Burt Reynolds Dead

Burt Reynolds died today (Thursday) after going into cardiac arrest at a hospital in Florida. Us Weeklysays his family was by his side. He was 82.

A star football player in college, he went on to become a leading ladies man in the ‘70s, the butt of Hollywood jokes in the '80s and the model of the rehabilitated career in the '90s.

  • Burt Reynolds was born in Lansing, Michigan on February 11th, 1936. (He long claimed to have been born in Georgia.)
  • After knocking around television throughout the '60s, his big break came in 1972’s Deliverance.
  • He’ll be best remembered for White Lightning, The Longest Yard, Boogie Nights and Smokey the Bandit.
  • He’ll also be remembered for high-profile romances with Dinah Shore, Sally Field and Loni Anderson.
  • After his career flagged in the '80s, Reynolds made a strong comeback, earning an Oscar nomination for 1997’s Boogie Nights.

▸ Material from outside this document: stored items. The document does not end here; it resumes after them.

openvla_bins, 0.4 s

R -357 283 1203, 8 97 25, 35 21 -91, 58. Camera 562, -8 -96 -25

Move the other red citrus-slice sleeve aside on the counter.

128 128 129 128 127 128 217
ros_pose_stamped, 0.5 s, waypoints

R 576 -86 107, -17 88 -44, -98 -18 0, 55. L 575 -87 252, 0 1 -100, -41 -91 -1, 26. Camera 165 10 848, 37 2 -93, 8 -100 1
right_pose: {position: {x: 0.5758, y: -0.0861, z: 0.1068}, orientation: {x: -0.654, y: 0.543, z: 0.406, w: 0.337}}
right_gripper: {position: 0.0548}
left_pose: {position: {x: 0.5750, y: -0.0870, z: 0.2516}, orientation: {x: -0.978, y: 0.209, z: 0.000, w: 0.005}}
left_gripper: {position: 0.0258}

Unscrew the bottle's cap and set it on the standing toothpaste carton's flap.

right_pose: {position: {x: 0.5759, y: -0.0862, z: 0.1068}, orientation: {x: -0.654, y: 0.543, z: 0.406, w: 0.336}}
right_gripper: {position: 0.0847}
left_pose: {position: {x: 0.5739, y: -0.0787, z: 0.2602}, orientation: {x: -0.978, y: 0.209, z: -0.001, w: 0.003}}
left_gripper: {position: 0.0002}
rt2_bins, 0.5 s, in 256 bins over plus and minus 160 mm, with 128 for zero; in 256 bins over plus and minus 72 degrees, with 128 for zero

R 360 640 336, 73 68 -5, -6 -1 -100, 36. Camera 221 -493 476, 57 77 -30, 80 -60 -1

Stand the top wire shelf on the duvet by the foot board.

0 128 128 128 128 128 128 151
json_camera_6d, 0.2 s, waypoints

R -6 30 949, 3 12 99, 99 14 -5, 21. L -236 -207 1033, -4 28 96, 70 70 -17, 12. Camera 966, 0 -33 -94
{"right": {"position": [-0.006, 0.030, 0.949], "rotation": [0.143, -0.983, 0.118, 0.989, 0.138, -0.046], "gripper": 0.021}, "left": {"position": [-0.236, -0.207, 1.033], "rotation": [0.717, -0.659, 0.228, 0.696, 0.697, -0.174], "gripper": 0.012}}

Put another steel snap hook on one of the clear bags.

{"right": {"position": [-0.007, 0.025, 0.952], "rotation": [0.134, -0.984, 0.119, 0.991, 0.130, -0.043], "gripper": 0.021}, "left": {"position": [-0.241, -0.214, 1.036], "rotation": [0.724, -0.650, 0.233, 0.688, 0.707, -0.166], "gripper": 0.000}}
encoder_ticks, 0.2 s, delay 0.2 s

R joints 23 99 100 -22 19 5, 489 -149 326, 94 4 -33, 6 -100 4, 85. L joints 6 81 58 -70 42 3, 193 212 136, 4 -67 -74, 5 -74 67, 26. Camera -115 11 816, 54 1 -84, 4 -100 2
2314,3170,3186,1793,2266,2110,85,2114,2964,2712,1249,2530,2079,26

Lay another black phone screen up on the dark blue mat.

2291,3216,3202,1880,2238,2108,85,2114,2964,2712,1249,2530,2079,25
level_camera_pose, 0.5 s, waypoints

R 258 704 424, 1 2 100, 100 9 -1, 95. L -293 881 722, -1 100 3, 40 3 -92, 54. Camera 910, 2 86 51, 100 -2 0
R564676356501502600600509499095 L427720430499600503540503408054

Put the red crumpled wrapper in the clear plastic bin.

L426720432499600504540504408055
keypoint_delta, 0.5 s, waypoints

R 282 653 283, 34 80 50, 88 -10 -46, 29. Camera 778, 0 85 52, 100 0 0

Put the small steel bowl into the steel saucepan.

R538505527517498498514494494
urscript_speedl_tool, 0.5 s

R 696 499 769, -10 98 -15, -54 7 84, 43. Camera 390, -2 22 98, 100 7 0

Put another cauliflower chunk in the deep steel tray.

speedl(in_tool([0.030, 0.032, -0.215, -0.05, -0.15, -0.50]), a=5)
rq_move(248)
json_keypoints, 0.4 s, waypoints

Reynolds was born Burton Leon Reynolds Junior in Lansing, Michigan on February 11th, 1936. His family moved to Florida, where he attended Florida State University and was a star halfback before a knee injury ended his chances of playing pro football. Reynolds left school and headed to New York City to act, supporting himself as a dishwasher and bouncer while doing small stage roles. Then in 1957, an agent spotted him in a production of Mister Roberts and signed him to a TV contract.

Reynolds spent years working on TV, with regular roles on Riverboat, Gunsmoke, Hawk and Dan August. His big film break came as an adventurer in the 1972 thriller Deliverance, which made him a superstar. The tough-guy parts kept coming in a string of films that included 1973’s Shamus and White Lightning, 1974’s The Longest Yard, 1976’s Gator and the 1977 smash-hit comedy Smokey and the Bandit. He closed out the '70s as one of America’s top stars with the 1977 football comedy Semi-Tough, the 1978 black comedy The End and the 1978 stunt-man comedy Hooper.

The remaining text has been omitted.